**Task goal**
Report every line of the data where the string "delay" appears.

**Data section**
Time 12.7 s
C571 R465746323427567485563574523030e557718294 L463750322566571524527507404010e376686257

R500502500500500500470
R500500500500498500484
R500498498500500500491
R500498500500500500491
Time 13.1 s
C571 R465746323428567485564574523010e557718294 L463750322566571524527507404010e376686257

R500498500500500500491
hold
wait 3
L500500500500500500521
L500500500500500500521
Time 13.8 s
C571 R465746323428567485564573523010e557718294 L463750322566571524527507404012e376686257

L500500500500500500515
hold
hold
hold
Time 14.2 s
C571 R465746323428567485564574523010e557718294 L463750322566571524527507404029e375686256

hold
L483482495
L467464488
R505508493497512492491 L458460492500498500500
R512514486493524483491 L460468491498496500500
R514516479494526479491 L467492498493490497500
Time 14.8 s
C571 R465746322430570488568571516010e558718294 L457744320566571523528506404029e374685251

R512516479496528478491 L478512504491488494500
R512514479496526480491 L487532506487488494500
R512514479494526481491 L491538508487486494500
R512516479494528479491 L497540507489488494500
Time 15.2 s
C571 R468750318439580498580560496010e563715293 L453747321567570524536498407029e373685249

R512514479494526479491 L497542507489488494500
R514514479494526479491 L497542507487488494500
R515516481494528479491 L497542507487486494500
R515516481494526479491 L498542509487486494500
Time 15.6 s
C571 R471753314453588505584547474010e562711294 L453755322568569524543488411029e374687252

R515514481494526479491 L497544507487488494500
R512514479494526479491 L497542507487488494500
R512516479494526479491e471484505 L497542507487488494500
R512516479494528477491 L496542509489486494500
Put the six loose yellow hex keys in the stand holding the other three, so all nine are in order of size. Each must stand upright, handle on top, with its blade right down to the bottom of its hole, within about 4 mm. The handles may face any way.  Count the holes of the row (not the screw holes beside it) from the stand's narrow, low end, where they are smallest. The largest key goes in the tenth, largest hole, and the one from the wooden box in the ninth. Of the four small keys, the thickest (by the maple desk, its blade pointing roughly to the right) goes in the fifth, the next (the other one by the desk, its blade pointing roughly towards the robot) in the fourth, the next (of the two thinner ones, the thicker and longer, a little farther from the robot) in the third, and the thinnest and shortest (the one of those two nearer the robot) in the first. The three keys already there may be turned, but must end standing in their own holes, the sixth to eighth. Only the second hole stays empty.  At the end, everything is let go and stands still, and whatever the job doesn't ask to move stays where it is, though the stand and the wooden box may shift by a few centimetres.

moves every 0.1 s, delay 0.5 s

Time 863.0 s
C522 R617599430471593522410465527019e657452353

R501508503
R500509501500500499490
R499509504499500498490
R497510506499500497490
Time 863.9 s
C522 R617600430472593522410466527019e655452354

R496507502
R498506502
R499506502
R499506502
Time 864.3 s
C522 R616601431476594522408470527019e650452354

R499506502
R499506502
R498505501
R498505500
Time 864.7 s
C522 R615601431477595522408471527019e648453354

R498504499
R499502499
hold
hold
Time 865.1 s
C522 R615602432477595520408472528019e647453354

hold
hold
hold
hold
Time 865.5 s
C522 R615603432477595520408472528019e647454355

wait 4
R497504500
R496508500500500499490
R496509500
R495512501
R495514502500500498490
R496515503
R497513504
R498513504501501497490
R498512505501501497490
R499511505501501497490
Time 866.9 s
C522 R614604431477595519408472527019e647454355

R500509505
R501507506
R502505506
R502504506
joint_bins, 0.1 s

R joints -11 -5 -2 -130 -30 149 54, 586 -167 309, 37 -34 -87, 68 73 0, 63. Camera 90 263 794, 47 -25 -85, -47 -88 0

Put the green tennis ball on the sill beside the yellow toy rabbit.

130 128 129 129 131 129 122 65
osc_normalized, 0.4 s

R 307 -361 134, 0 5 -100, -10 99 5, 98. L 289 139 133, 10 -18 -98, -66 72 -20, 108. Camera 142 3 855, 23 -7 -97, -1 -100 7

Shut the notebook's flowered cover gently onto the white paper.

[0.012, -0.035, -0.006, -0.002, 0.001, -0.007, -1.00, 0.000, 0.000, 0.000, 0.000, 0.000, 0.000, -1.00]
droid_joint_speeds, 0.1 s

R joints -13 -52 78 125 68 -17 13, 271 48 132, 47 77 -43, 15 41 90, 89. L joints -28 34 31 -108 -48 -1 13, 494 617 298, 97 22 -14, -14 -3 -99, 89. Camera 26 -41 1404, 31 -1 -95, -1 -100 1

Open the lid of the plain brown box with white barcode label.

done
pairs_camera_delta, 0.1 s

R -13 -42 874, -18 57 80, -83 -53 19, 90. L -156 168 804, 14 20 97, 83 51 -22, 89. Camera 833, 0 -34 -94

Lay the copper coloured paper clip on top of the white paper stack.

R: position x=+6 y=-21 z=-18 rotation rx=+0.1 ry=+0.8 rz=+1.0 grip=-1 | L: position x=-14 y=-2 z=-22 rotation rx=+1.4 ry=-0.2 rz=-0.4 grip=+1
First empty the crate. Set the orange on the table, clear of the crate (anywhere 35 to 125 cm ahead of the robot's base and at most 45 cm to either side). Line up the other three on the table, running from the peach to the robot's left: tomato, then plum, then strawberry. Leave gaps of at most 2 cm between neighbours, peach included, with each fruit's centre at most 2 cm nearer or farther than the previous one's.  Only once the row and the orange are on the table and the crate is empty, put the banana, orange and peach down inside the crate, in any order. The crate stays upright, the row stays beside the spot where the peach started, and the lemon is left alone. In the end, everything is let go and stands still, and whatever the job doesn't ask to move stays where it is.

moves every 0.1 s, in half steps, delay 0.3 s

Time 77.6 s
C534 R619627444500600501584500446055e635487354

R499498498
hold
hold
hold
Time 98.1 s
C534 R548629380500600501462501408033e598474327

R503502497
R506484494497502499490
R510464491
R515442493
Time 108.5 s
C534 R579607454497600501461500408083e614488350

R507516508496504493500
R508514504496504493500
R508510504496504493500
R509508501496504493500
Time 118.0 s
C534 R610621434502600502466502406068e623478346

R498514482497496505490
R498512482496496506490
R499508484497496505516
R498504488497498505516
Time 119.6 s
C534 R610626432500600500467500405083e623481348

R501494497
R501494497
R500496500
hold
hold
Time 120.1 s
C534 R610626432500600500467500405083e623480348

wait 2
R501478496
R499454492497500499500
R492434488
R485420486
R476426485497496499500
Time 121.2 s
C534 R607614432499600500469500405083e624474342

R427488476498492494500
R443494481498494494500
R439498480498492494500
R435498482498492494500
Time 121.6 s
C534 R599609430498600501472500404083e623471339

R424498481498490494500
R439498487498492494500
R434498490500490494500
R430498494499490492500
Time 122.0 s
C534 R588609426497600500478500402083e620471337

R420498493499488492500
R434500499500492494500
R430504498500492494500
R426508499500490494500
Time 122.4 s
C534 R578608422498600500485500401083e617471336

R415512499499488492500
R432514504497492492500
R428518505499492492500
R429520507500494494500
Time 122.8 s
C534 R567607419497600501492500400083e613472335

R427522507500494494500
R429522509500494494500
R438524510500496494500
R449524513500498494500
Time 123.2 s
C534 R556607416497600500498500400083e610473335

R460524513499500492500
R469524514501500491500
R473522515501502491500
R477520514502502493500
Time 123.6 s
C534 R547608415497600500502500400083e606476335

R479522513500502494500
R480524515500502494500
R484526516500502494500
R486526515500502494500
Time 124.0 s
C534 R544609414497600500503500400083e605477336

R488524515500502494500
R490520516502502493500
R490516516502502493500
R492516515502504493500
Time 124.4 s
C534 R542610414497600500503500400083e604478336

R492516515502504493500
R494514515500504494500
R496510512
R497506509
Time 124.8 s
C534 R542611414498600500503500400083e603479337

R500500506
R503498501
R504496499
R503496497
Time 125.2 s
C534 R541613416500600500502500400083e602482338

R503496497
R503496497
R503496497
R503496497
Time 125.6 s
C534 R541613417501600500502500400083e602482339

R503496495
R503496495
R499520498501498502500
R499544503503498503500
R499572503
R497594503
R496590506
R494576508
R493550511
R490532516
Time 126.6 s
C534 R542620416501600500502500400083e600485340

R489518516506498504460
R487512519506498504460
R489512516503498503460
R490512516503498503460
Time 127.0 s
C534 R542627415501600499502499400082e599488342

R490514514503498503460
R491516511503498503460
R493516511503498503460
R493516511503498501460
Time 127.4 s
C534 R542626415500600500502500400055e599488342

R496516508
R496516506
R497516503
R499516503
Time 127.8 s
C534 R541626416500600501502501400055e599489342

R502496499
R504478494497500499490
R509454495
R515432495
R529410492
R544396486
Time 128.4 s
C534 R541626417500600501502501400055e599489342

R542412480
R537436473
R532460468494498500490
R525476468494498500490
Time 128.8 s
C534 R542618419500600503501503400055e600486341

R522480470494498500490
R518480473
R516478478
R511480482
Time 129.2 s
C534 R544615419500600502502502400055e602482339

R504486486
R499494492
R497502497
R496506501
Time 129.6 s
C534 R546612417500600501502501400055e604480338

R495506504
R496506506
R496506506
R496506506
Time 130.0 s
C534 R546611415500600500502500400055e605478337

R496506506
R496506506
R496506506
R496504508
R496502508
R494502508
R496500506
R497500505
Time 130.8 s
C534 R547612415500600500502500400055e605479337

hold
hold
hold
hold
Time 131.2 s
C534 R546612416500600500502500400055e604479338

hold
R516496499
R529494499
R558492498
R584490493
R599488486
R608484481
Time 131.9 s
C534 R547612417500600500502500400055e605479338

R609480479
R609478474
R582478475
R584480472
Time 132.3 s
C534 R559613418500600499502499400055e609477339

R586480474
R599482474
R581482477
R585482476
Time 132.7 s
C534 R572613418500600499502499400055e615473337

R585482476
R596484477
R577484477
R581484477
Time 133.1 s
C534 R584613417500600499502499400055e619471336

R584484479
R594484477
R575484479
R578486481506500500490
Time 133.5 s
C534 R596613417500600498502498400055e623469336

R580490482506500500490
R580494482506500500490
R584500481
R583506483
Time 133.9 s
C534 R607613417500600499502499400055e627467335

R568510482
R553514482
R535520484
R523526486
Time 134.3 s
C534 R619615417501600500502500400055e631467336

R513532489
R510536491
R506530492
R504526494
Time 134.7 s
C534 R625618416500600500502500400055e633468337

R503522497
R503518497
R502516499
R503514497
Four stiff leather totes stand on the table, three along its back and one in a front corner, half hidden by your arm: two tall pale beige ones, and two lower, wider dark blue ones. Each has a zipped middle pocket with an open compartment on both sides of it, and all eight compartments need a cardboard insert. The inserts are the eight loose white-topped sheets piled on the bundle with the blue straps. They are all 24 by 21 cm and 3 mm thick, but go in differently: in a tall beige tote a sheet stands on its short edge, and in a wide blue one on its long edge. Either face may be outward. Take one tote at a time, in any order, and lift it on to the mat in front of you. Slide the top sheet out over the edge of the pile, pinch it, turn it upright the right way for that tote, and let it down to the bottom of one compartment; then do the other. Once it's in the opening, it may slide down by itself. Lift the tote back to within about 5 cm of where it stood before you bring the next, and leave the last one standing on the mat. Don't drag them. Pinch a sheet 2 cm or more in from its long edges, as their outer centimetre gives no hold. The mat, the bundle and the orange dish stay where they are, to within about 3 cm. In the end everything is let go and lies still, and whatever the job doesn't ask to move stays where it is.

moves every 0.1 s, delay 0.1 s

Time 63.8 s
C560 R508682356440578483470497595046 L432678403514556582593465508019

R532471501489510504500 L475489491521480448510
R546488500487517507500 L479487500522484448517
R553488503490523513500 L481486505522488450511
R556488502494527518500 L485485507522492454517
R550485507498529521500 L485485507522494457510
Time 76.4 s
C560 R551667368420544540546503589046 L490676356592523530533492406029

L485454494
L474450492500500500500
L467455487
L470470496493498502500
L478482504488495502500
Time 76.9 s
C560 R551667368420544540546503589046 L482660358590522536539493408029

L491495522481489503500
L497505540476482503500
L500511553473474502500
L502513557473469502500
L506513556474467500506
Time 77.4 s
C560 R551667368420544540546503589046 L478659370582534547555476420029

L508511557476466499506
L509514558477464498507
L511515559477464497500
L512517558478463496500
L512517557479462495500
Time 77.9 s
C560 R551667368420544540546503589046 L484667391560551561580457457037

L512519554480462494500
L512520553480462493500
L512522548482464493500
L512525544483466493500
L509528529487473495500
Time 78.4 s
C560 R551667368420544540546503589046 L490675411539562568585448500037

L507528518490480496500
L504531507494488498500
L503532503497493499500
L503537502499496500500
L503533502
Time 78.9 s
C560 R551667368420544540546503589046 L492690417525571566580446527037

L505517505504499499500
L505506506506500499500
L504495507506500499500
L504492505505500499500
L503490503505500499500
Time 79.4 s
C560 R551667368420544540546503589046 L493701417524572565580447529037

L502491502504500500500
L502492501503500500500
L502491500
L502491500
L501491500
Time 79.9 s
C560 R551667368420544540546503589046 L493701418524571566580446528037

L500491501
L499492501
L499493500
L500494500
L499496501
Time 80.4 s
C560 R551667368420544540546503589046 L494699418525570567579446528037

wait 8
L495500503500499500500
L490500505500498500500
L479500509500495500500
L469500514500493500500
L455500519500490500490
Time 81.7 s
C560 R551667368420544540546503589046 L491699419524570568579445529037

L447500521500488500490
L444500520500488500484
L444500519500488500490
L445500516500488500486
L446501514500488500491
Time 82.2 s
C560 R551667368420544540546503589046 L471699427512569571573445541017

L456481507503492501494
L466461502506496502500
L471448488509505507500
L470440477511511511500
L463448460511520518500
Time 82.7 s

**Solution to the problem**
moves every 0.1 s, delay 0.5 s
moves every 0.1 s, in half steps, delay 0.3 s
moves every 0.1 s, delay 0.1 s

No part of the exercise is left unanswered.